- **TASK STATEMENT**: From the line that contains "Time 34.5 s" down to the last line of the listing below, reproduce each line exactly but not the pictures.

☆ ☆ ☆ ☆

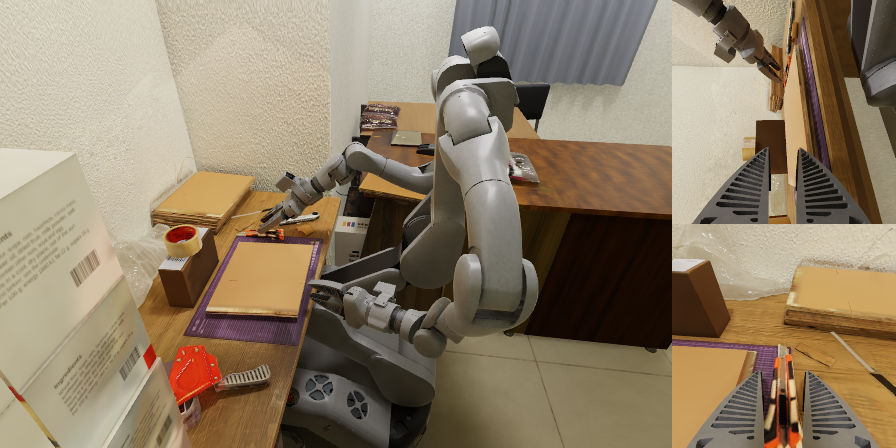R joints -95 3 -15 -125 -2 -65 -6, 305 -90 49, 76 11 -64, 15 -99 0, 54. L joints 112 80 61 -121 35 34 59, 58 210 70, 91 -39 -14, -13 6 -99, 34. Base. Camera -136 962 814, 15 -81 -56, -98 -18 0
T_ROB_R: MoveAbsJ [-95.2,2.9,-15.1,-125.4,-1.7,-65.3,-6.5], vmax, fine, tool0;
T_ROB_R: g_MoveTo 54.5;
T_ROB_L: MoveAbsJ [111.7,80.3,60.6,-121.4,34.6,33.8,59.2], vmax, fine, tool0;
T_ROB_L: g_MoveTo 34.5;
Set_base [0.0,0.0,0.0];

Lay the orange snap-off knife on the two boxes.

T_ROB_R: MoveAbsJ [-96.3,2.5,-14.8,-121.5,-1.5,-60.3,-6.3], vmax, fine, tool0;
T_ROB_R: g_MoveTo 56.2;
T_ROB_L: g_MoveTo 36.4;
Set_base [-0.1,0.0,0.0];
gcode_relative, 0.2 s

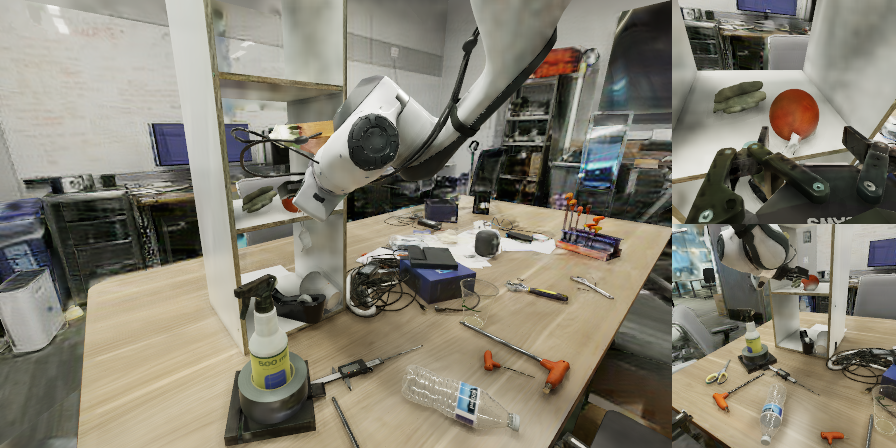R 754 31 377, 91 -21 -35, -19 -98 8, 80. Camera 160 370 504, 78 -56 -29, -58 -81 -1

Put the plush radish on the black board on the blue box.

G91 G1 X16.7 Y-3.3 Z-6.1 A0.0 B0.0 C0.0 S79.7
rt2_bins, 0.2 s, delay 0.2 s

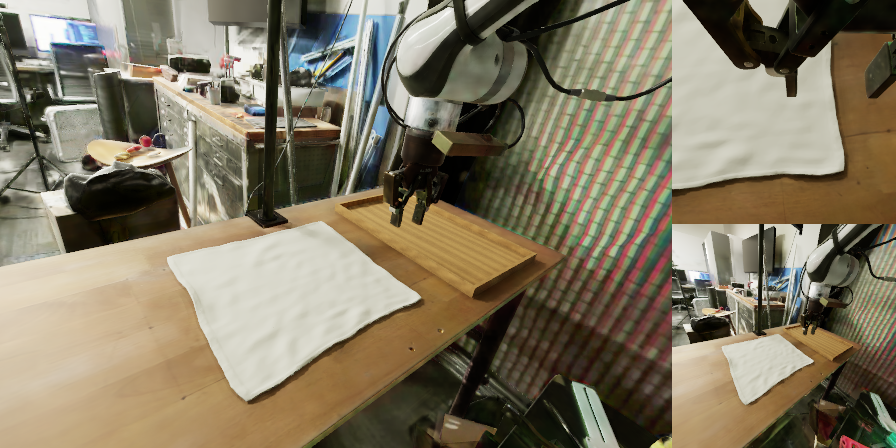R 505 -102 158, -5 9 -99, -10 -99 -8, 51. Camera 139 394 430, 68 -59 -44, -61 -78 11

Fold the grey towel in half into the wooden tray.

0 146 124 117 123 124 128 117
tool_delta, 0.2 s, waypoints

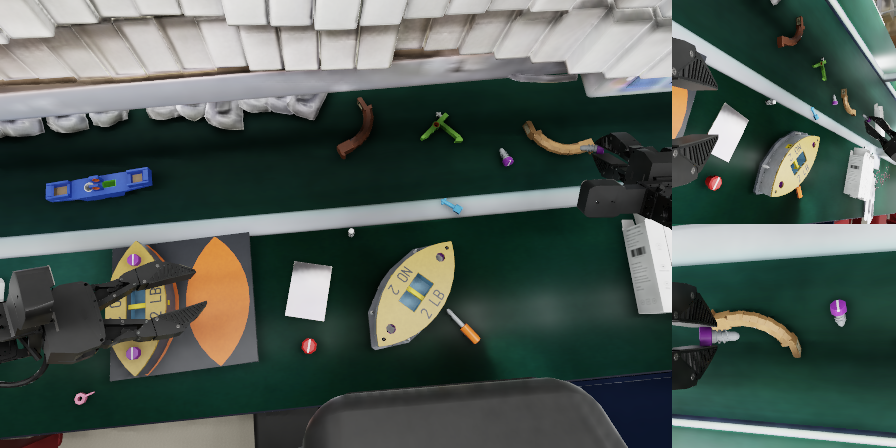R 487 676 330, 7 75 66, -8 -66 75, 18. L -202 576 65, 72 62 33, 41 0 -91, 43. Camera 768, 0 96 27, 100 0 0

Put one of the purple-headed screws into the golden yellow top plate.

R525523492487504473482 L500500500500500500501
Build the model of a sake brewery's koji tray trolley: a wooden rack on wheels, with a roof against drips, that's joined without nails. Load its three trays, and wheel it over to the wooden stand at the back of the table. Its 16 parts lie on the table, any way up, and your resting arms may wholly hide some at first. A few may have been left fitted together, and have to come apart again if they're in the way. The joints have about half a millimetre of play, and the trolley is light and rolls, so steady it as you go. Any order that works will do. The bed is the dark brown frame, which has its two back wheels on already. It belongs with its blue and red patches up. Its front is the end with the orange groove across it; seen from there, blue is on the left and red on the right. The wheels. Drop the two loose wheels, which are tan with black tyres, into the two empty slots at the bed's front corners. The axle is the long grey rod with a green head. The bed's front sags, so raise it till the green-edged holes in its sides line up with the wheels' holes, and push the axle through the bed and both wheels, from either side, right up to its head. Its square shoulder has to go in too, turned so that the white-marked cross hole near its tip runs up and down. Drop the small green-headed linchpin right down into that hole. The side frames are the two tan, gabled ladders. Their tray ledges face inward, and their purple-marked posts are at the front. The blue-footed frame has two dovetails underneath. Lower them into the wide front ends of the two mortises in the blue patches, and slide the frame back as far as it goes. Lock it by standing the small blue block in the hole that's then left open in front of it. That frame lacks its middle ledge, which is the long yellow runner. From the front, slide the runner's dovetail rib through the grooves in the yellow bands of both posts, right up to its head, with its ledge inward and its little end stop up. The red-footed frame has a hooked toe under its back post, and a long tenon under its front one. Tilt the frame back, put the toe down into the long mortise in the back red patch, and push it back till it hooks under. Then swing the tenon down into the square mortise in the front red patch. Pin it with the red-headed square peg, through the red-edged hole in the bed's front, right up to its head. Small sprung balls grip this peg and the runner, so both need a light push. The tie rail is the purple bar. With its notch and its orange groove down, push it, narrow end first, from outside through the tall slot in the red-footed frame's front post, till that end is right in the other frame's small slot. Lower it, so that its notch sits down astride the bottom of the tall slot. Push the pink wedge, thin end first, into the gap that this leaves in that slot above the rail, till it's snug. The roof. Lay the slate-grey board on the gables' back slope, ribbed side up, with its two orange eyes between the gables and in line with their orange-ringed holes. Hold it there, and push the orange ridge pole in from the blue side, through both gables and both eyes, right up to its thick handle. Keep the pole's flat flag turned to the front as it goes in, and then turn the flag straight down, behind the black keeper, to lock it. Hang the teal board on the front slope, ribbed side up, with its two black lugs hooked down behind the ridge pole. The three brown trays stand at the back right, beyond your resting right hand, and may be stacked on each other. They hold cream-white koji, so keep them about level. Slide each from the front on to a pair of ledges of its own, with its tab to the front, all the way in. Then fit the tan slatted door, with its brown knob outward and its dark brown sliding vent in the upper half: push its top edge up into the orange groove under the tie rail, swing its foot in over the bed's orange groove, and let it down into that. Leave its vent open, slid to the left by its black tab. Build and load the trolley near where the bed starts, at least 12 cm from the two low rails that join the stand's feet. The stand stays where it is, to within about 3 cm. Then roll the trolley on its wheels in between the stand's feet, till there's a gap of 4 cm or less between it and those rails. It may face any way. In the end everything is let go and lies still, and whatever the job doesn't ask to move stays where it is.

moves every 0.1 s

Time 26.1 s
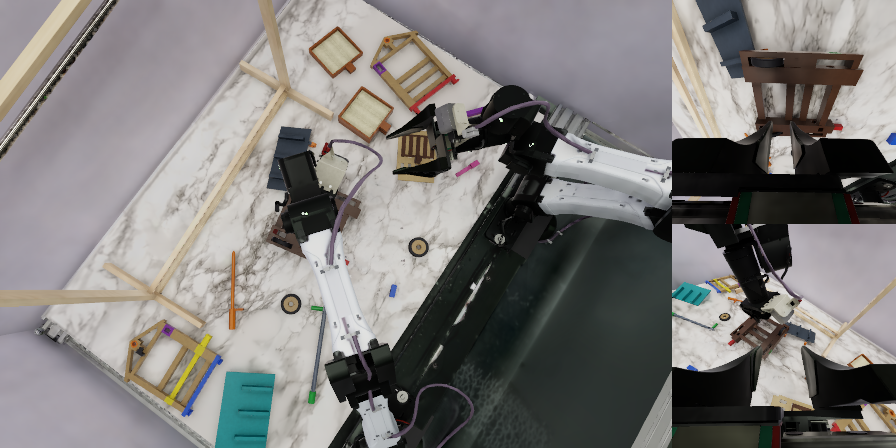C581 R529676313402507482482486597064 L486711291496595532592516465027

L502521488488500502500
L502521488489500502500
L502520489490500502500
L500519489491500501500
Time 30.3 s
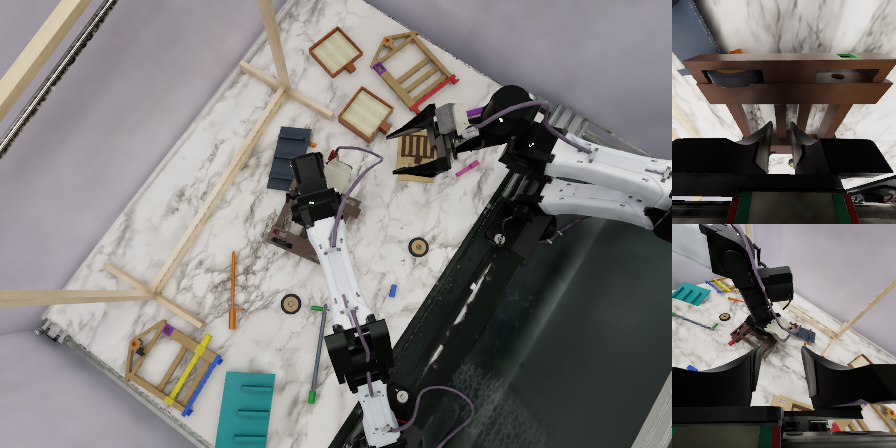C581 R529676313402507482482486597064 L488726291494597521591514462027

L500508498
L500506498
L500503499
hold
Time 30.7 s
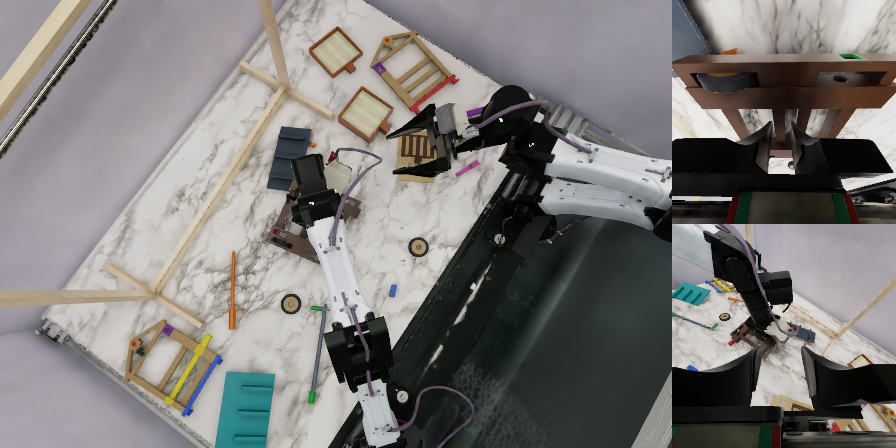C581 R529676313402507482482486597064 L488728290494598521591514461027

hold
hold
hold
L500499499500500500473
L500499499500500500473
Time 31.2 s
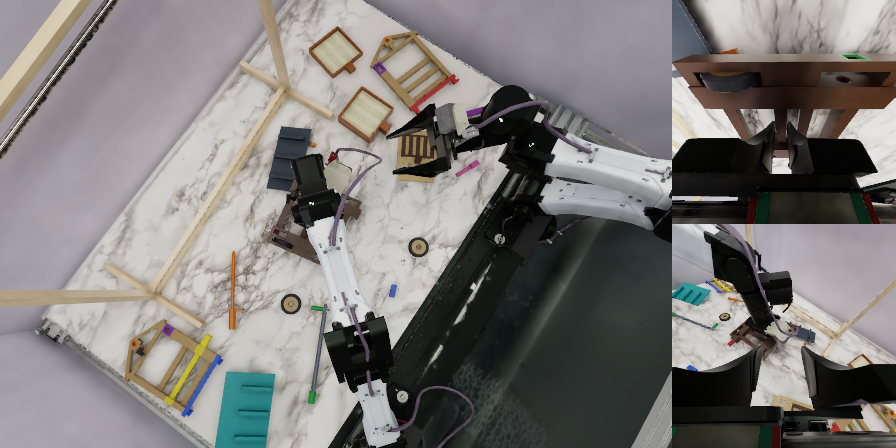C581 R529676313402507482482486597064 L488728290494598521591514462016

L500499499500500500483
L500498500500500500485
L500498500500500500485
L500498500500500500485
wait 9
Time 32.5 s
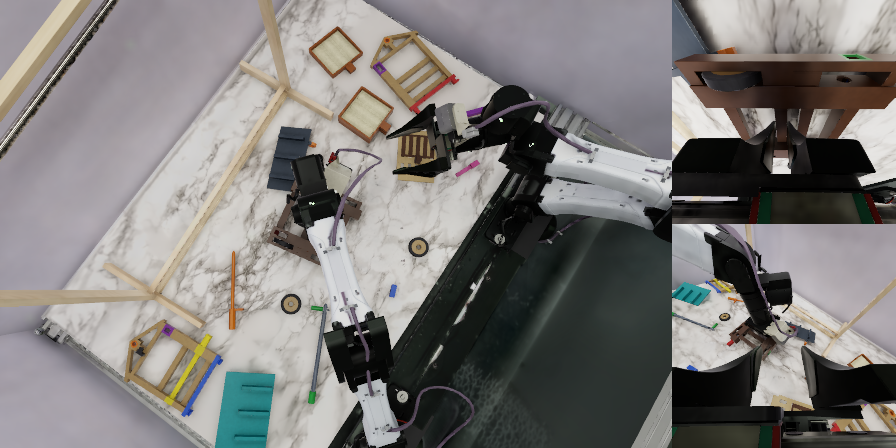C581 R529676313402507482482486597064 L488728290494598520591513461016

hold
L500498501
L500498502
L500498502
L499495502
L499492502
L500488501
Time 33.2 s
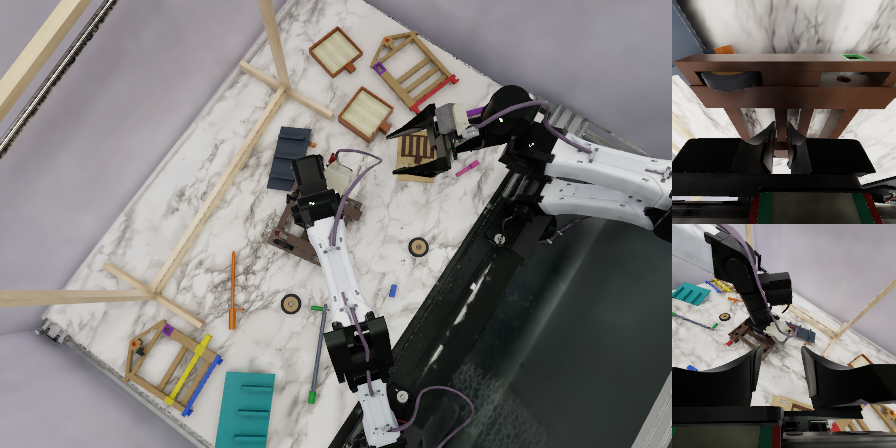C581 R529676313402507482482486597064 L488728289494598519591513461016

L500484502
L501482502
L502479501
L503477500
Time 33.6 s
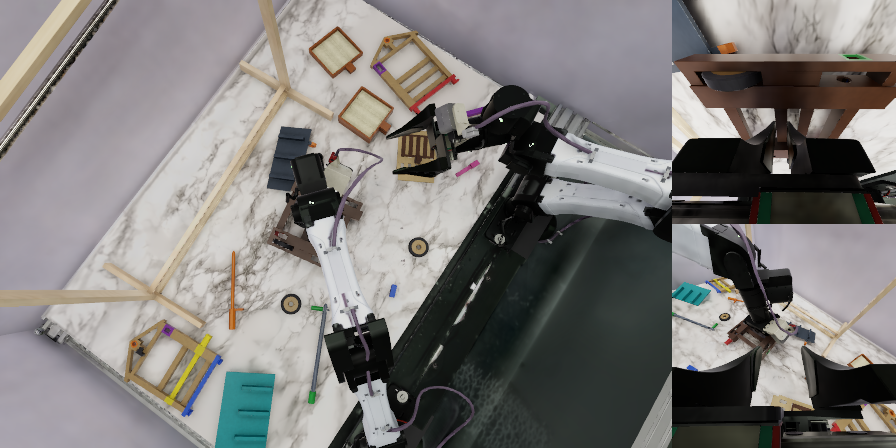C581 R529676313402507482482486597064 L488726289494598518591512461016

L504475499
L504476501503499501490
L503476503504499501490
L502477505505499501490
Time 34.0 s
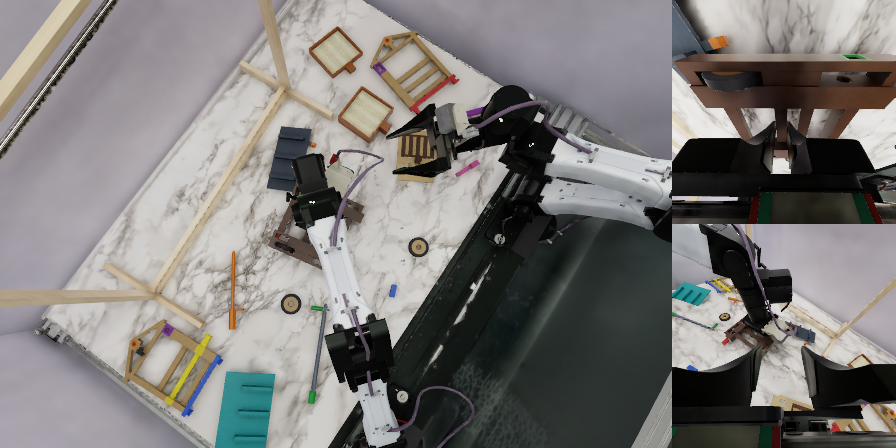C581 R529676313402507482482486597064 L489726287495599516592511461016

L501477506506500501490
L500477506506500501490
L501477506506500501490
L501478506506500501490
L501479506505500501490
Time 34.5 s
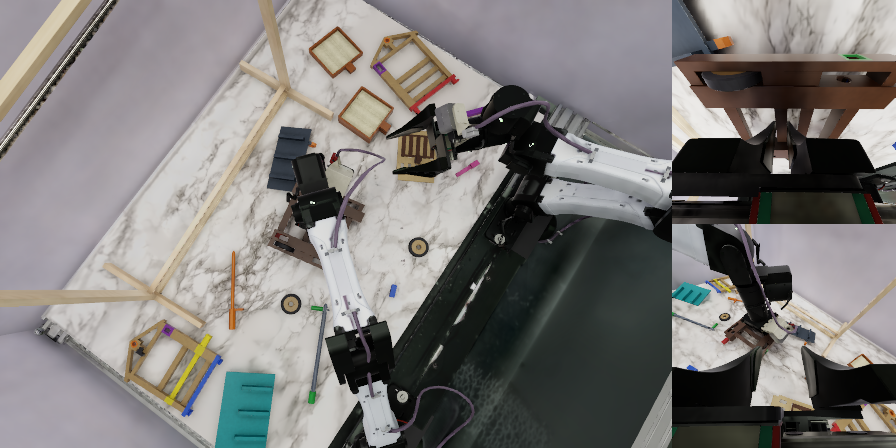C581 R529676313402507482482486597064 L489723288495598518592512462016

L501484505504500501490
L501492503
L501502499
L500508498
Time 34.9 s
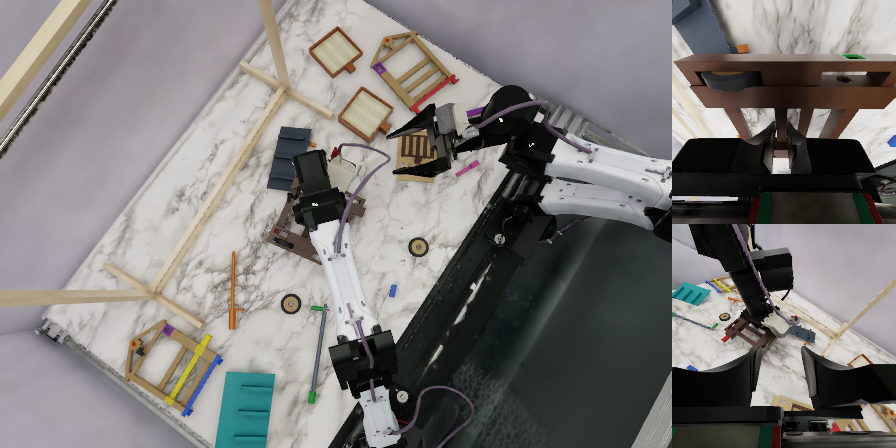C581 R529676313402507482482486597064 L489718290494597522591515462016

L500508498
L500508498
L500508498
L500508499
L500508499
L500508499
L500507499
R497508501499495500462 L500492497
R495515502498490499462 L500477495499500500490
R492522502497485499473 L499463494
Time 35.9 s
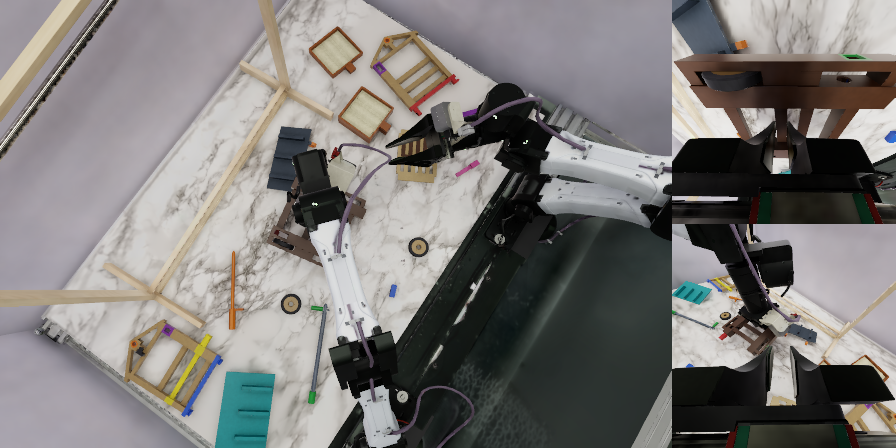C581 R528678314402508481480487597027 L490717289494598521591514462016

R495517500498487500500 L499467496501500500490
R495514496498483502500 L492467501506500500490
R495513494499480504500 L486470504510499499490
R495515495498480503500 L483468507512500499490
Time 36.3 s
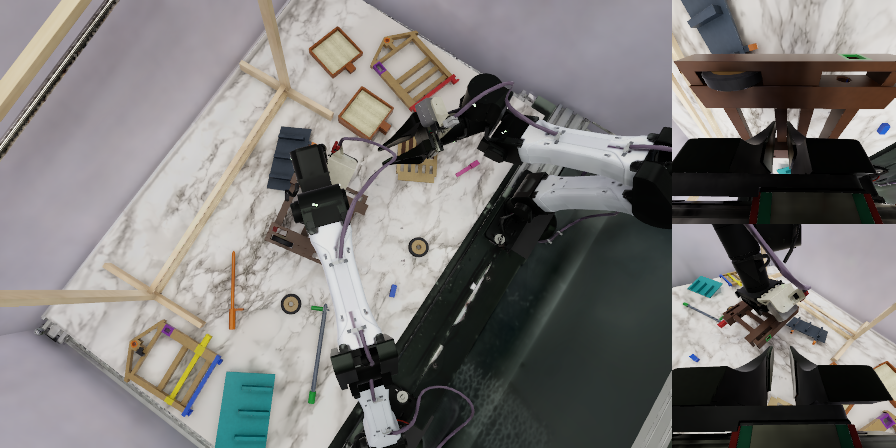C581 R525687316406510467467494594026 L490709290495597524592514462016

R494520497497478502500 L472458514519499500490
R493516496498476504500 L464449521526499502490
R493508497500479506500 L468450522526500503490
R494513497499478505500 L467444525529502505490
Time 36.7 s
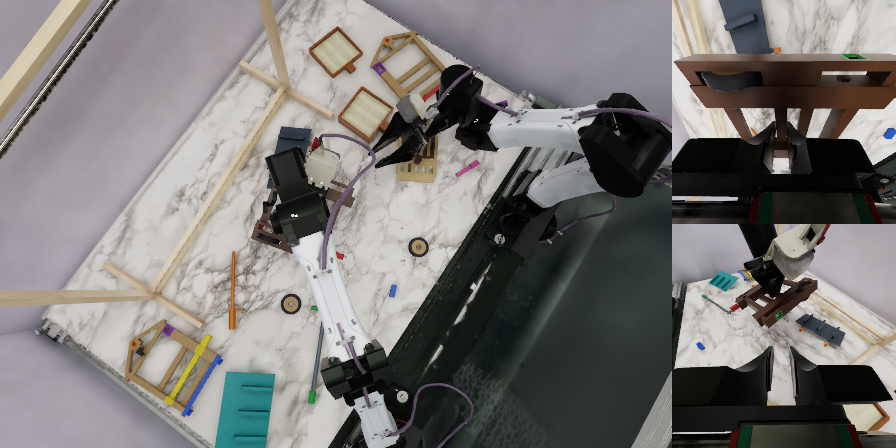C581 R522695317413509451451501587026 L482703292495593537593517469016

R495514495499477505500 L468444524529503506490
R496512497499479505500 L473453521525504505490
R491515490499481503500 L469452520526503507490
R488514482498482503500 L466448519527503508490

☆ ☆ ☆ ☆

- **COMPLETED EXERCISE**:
Time 34.5 s
C581 R529676313402507482482486597064 L489723288495598518592512462016

L501484505504500501490
L501492503
L501502499
L500508498
Time 34.9 s
C581 R529676313402507482482486597064 L489718290494597522591515462016

L500508498
L500508498
L500508498
L500508499
L500508499
L500508499
L500507499
R497508501499495500462 L500492497
R495515502498490499462 L500477495499500500490
R492522502497485499473 L499463494
Time 35.9 s
C581 R528678314402508481480487597027 L490717289494598521591514462016

R495517500498487500500 L499467496501500500490
R495514496498483502500 L492467501506500500490
R495513494499480504500 L486470504510499499490
R495515495498480503500 L483468507512500499490
Time 36.3 s
C581 R525687316406510467467494594026 L490709290495597524592514462016

R494520497497478502500 L472458514519499500490
R493516496498476504500 L464449521526499502490
R493508497500479506500 L468450522526500503490
R494513497499478505500 L467444525529502505490
Time 36.7 s
C581 R522695317413509451451501587026 L482703292495593537593517469016

R495514495499477505500 L468444524529503506490
R496512497499479505500 L473453521525504505490
R491515490499481503500 L469452520526503507490
R488514482498482503500 L466448519527503508490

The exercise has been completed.